In a discussion about private property, one Hin explains that such a thing cannot exist – the only thing which belongs to a person is their body. Gulliver objects:

There are certain cases when citizens must sacrifice their lives for their country, so at such times the fatherland has our bodies at its disposal. But let us not stray too far from the point. Clothes are private property that other people cannot take away.

While our hero ironically misses the conflict in his statements, he does at first find the Hins to be a near perfect culture.

I may say, it was very strange to my European eyes, seeing this society whose every member was rich without having a single penny. As if the whole society had formed a single household in within which there were no financial problems, no written regulations, no prohibited areas, and no work status problems, but where the members of the family went about freely, helping each other with the housework, and helping themselves from a dish in the middle of the table. I felt a warm, friendly, and intimate atmosphere that I had never before felt among any such people.

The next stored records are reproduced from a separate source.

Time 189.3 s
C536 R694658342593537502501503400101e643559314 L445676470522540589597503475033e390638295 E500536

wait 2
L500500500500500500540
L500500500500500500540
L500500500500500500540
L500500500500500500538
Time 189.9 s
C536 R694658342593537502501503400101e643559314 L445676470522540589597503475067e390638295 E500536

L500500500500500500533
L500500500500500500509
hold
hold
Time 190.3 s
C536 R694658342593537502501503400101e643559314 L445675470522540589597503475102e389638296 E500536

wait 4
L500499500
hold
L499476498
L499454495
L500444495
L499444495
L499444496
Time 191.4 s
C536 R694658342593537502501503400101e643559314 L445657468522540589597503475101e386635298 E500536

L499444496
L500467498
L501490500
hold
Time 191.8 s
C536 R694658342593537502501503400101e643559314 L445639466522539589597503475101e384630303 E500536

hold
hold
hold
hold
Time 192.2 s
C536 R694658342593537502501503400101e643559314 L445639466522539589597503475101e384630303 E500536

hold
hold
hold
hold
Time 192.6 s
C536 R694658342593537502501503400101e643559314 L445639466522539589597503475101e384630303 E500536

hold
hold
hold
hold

And how is this peaceful synchronicity possible? Kazo.

As our author explains:

Kazo is somewhere between chivalry, impartiality, patience, self-respect, and justice. It connotes a general rightful intention but cannot be translated with any of these words…Kazo is a strict mathematical concept for equality of service and counterservice, similar to the principle of action and reaction in physics. If someone who does more strenuous work also eats more, that is kazoo to them. If somebody eats more because his stomach requires it, then that is also kazoo. And if an invalid who does no work wishes to have finer food, then this, too, is kazo.

…The more talented, the stronger, produce more. To us this appears to be an injustice, but to the inhabitants of this land it is as natural as to expect a bigger output with less fuel consumption in the case of a more efficient machine.

Quite simply:

Kazo is pure reason that perceives with mathematical clarity, in a straight line, when and how it must act – so that the individual, through society, reaches the greatest possible well-being and comfort.

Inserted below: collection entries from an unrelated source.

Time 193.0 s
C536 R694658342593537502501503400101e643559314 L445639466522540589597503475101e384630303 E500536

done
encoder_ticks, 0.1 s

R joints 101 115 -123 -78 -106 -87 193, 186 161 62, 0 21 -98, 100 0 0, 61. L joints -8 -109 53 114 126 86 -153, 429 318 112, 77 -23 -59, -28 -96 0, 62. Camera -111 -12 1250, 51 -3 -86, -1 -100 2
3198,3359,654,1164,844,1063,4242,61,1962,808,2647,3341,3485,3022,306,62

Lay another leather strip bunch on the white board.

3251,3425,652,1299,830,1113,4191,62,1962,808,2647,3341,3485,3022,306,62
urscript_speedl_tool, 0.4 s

You might wonder how such a thing is possible. How could a whole society of people possibly effortlessly coordinate their efforts in such a way?

A Hin has a perfect parable to explain this to us:

There is a species of ant, for instance. If one ant finds honey, it will take its fill. Now, if it meets a companion that has not found honey and is hungry, it will stick its mouth into the other ant’s mouth and thus the full any will transfer honey from itself until each of them is equally satisfied. How does the full any know that the other is more hungry, and how do both know when each of them is as satisfied as the other? …They know because the fuller ant gives honey to the hungrier one, and they will be equally satisfied when they part.

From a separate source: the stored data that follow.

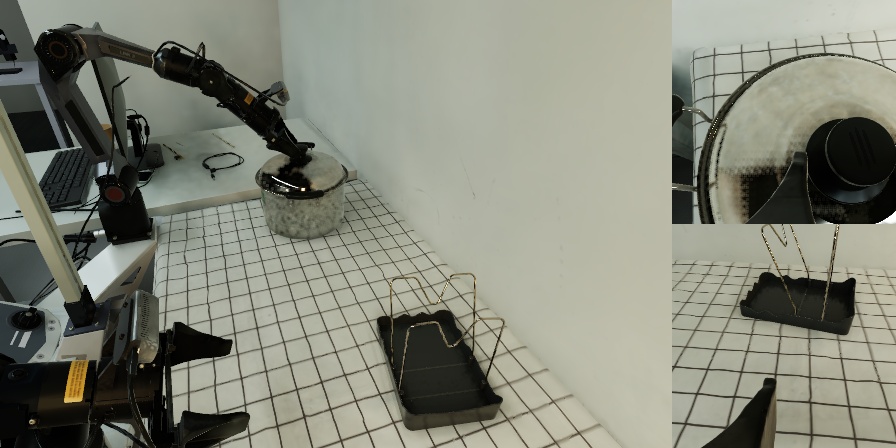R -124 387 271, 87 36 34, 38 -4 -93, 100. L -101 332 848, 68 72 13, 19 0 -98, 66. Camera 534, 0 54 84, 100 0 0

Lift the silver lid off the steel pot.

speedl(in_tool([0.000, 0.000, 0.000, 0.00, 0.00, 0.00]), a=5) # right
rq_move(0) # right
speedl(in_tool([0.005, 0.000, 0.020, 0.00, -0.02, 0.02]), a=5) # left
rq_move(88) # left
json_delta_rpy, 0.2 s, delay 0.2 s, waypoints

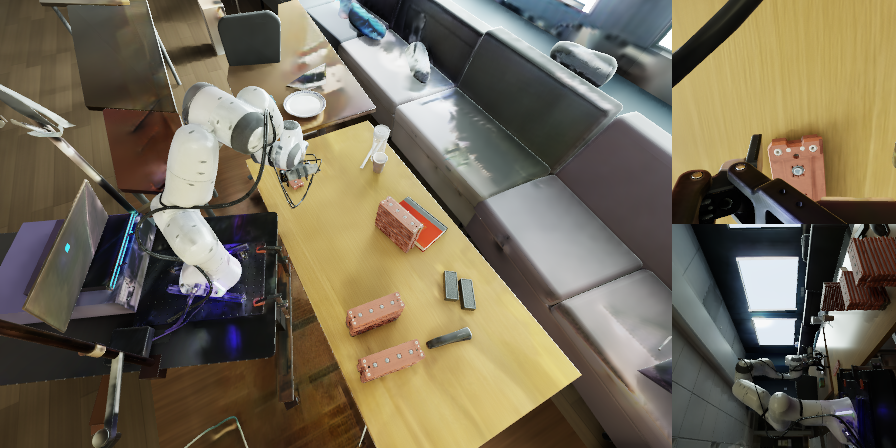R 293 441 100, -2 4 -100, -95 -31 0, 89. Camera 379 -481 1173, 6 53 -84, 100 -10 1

Kazo, then, can perhaps best be described as the natural path towards perfect equilibrium. The ants don’t need to discuss when enough honey has been shared, nor do they need to ‘know’ in our common sense exactly how much to share. They simply do what is right. Naturally. It is kazo.

It is this principle which allows Hin society to function so smoothly. Without government or economy, without wars or hunger. As we’ll see more tomorrow, our hero is impressed, but distraught, by the functionings of the Hins:

It came to light that everything took place entirely without money. Factories turned out goods but nobody received payment. Goods, on the other hand, lay in warehouses for one and all, and indeed everyone took as much as they wished. I could not imagine how maintaining order was possible in this chaos.